10 novembre 2018

Khalil - Yasmina Khadra

En voilà enfin un qui faisait partie de ma wish-list. Pour ma 8ème lecture de cette rentrée littéraire, je me suis laissée conduire dans le sombre univers du terrorisme, à la fois si proche et si lointain. De Yasmina Khadra, j'avais lu et beaucoup aimé Les hirondelles de Kaboul. Avec Khalil, je retrouve cette écriture simple et fluide qui sert un propos et une réflexion essentiels. Car même si l'écriture est de qualité, ce n'est pas là l'essentiel. A travers des sujets incontournables de notre époque, Yasmina Khadra nous donne matière à réflexion. Il nous donne des clés pour aller regarder dans ces mondes que nous côtoyons sans jamais les rencontrer ni les connaître vraiment. Un pari audacieux que ce récit du terrorisme contemporain.

Khalil - Yasmina Khadra.
Éditions Julliard, août 2018, 264 pages.


Présentation de l'éditeur :

Vendredi 13 novembre 2015. L'air est encore doux pour un soir d'hiver. Tandis que les Bleus électrisent le Stade de France, aux terrasses des brasseries parisiennes on trinque aux retrouvailles et aux rencontres heureuses. Une ceinture d'explosifs autour de la taille, Khalil attend de passer à l'acte. Il fait partie du commando qui s'apprête à ensanglanter la capitale.
Qui est Khalil ? Comment en est-il arrivé là ?
Dans ce nouveau roman, Yasmina Khadra nous livre une approche inédite du terrorisme, d'un réalisme et d'une justesse époustouflants, une plongée vertigineuse dans l'esprit d'un kamikaze qu'il suit à la trace, jusque dans ses derniers retranchements, pour nous éveiller à notre époque suspendue entre la fragile lucidité de la conscience et l'insoutenable brutalité de la folie.


Ma lecture :

Si cela n'avait pas été Yasmina Khadra, je ne pense pas que je me serai tournée vers ce livre. Le sujet me semblait trop polémique pour ne pas être racoleur. Mais le traitement qu'en propose l'auteur, tout en retenue et en pudeur, permet d'entrer dans ce récit avec confiance. Il nous place pourtant dans l'esprit de Khalil, qui projette de se faire exploser dans le métro parisien, à la fin du match de l'équipe de France ce funeste 13 novembre 2015. Mais il le fait avec, m'a-t-il semblé, beaucoup de respect pour les vraies victimes de ces massacres. Car nous quittons vite Paris pour découvrir en Belgique le quotidien de ce Khalil. L'auteur ne s'attarde pas sur les morts, mais cherche plutôt à comprendre ce qui a pu conduire ce jeune homme, imaginaire, à vouloir devenir un kamikaze.

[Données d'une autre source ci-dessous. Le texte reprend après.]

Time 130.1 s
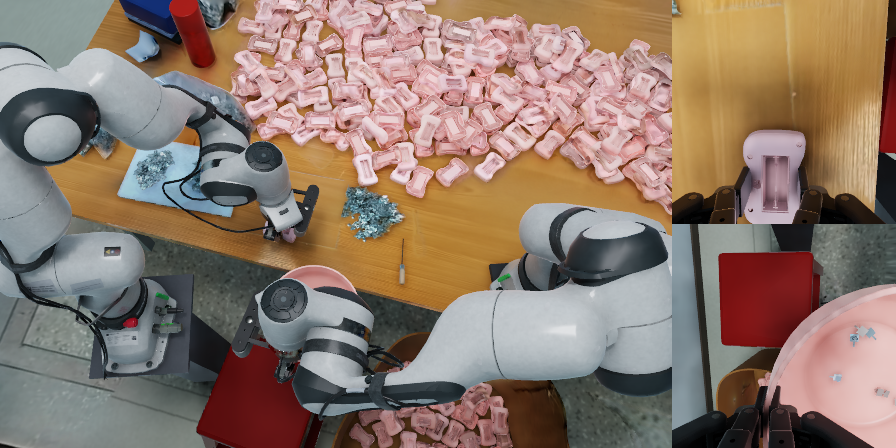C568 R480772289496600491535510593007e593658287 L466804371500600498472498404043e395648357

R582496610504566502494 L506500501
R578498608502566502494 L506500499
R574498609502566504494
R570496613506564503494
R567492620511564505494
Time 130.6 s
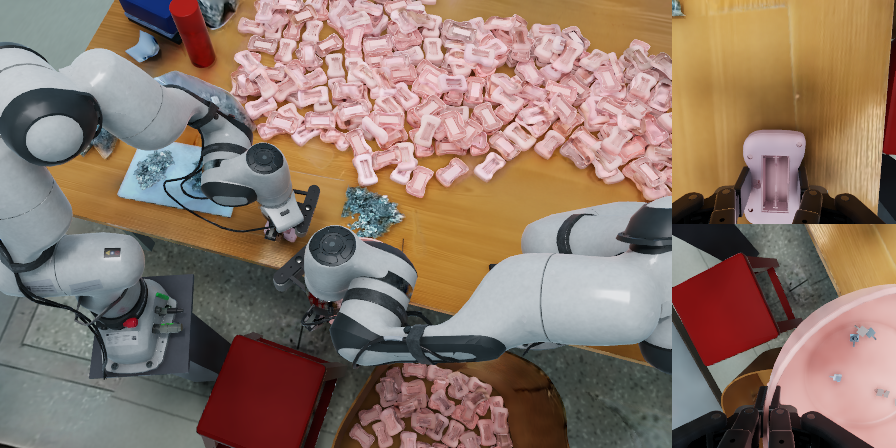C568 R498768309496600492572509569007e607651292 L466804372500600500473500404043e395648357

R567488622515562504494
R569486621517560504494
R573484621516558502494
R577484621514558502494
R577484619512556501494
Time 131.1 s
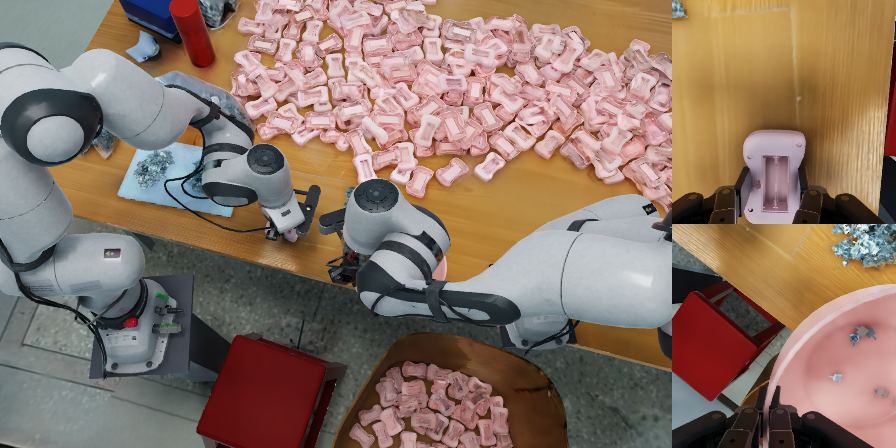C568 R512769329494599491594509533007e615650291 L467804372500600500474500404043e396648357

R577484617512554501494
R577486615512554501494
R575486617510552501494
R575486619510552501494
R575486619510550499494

On découvre, ce que l'on sait déjà, le parcours de cette jeunesse désabusée et désœuvrée, sans espoirs et sans rêves, qui cherche dans la religion ce qui pourra être un phare dans la nuit, la lumière au bout du tunnel. Nous avons tous besoin de quelque chose à quoi nous raccrocher pour avancer dans la vie : une carrière, une famille, des passions, des amis, des rêves… Mais pour cette jeunesse qui grandit à l'écart, dans des quartiers abandonnés à eux-mêmes, dans des familles qui ont vu leurs rêves d'émancipation et d'ascension sociale s'effondrer, qui n'offrent pas le cadre et l'autorité à une évolution structurée, à quoi peuvent-ils bien se rattacher ? Naviguant de petits jobs en boulots au noir, sans le sous et sans espoirs, cette jeunesse est une proie facile pour tous ces marchands de mort.

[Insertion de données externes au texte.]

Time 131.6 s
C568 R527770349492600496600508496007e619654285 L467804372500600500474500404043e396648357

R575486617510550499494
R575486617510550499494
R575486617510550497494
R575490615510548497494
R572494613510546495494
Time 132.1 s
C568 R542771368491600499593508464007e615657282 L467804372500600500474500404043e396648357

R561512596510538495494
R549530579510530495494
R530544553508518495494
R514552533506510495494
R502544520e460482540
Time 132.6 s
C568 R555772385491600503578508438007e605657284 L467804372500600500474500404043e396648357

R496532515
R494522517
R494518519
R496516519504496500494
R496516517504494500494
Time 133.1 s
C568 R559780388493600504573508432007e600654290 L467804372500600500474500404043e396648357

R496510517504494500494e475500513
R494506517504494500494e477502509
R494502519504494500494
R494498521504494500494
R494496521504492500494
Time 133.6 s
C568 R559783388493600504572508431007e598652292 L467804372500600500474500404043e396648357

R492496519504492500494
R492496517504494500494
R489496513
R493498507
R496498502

Pour travailler auprès de ces quartiers, avec des professionnels qui côtoient ces jeunes tous les jours, je sais que toute la place que nous laisserons sera prise par ces pseudo religieux qui cherchent à détruire cette cohésion que nous nous acharnons à construire. L'aide et le soutien que nous n'apportons pas, eux le donneront. Cela prend la forme de prêches dans les caves des immeubles, mais aussi de pseudo cours de soutien à la scolarité ou sorties familiales. Quand l'Education Nationale est empêchée de donner sa chance à chaque enfant de la République, ce sont ces Emir (je ne sais pas si le terme est juste) qui prennent le relai et façonnent les esprits. Ces attentats, c'est notre défaite à tous, nous sommes tous responsables de laisser ces quartiers vivre en vase clos et s'embraser périodiquement, responsables de ne pas soutenir les plus fragiles d'entre nous. Ce n'est pas en détournant notre regard que ce drame disparaîtra.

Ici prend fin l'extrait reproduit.